Di tengah dunia yang terbelah oleh konflik dan rivalitas blok, Indonesia dapat menawarkan kisah lain: kisah transformasi sosial-ekonomi yang inklusif. Inilah bentuk diplomasi terkuat, yang bukan sekadar pidato di forum dunia, tetapi teladan nyata dari rumah sendiri. Paradigma baru diplomasi Indonesia kini bertumpu pada prestasi konkret, bukan retorika semata. Penurunan kemiskinan ekstrem dari 0,99% menjadi 0,85% dalam enam bulan menunjukkan efektivitas kebijakan yang terukur dan berbasis data.

Namun, paradoks urban-rural dalam ketimpangan (rasio Gini kota 0,395 vs desa 0,299) mengungkap tantangan struktural yang memerlukan pendekatan kebijakan yang lebih kompleks. Fenomena ini mencerminkan urbanisasi yang tidak diimbangi dengan distribusi kesempatan ekonomi yang merata, sebuah masalah klasik negara berkembang yang sedang bertransformasi.

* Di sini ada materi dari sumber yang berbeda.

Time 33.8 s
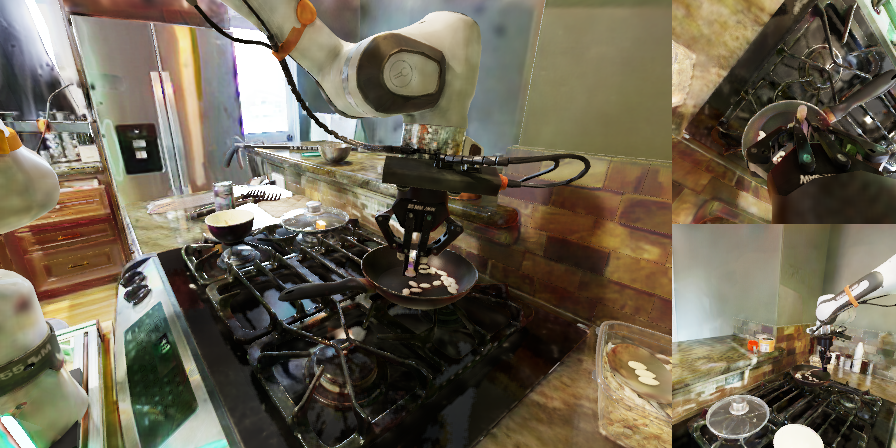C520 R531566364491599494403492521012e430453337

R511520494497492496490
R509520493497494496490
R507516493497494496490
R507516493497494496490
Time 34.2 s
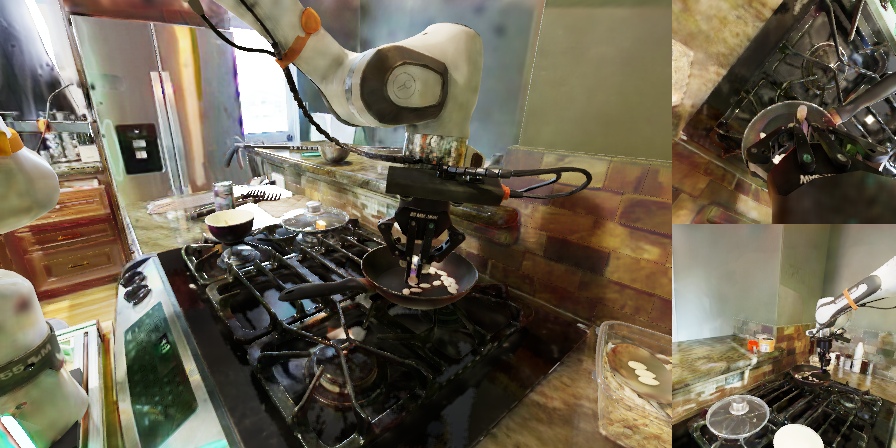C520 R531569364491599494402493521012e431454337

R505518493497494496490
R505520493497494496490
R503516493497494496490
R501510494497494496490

Dari perspektif diplomasi publik, pencapaian ini memperkuat soft power Indonesia di forum multilateral. Ketika negara-negara maju menghadapi stagnasi ekonomi dan polarisasi sosial, Indonesia hadir dengan narasi alternatif tentang pertumbuhan inklusif yang bisa menjadi model bagi Global South. Hal ini sejalan dengan visi Indonesia sebagai middle power yang berupaya membangun tatanan global yang lebih berkeadilan.